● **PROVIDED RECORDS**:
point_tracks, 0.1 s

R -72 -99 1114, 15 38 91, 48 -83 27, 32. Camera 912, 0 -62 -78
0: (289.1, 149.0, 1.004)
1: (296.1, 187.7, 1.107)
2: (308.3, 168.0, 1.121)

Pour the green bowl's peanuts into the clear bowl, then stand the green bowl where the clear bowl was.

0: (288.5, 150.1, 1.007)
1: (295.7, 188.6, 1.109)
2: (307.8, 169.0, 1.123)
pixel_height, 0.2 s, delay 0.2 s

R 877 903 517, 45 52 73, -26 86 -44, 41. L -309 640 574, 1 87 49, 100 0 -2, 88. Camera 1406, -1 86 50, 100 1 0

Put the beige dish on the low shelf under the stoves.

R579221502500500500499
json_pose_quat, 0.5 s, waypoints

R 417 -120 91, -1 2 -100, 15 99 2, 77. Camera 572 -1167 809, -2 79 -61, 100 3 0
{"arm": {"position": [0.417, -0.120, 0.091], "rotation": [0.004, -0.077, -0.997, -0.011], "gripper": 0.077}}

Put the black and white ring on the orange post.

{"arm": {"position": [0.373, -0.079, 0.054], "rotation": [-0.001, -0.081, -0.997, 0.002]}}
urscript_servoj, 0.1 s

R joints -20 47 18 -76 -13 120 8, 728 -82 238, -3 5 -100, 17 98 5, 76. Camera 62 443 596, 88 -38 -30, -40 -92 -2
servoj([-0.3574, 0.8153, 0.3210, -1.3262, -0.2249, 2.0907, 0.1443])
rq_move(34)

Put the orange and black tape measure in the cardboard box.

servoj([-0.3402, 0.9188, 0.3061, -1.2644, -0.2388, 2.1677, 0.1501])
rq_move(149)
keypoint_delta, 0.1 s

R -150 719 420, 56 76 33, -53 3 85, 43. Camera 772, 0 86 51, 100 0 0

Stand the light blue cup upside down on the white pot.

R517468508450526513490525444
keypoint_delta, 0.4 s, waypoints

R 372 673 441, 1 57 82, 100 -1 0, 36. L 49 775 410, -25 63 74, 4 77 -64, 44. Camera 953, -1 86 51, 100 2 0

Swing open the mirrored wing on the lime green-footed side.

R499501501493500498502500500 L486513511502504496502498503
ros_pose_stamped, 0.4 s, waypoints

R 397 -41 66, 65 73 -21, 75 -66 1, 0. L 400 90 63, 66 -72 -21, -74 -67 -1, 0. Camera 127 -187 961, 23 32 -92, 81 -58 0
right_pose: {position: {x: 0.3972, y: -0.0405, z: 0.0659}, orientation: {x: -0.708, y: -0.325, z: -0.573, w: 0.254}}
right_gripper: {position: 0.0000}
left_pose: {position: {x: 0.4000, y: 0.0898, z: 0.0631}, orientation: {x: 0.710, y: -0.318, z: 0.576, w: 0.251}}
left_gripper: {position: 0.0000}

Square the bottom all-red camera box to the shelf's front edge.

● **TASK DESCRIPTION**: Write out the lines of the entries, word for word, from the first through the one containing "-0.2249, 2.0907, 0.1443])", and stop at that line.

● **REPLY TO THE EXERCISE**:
point_tracks, 0.1 s

R -72 -99 1114, 15 38 91, 48 -83 27, 32. Camera 912, 0 -62 -78
0: (289.1, 149.0, 1.004)
1: (296.1, 187.7, 1.107)
2: (308.3, 168.0, 1.121)

Pour the green bowl's peanuts into the clear bowl, then stand the green bowl where the clear bowl was.

0: (288.5, 150.1, 1.007)
1: (295.7, 188.6, 1.109)
2: (307.8, 169.0, 1.123)
pixel_height, 0.2 s, delay 0.2 s

R 877 903 517, 45 52 73, -26 86 -44, 41. L -309 640 574, 1 87 49, 100 0 -2, 88. Camera 1406, -1 86 50, 100 1 0

Put the beige dish on the low shelf under the stoves.

R579221502500500500499
json_pose_quat, 0.5 s, waypoints

R 417 -120 91, -1 2 -100, 15 99 2, 77. Camera 572 -1167 809, -2 79 -61, 100 3 0
{"arm": {"position": [0.417, -0.120, 0.091], "rotation": [0.004, -0.077, -0.997, -0.011], "gripper": 0.077}}

Put the black and white ring on the orange post.

{"arm": {"position": [0.373, -0.079, 0.054], "rotation": [-0.001, -0.081, -0.997, 0.002]}}
urscript_servoj, 0.1 s

R joints -20 47 18 -76 -13 120 8, 728 -82 238, -3 5 -100, 17 98 5, 76. Camera 62 443 596, 88 -38 -30, -40 -92 -2
servoj([-0.3574, 0.8153, 0.3210, -1.3262, -0.2249, 2.0907, 0.1443])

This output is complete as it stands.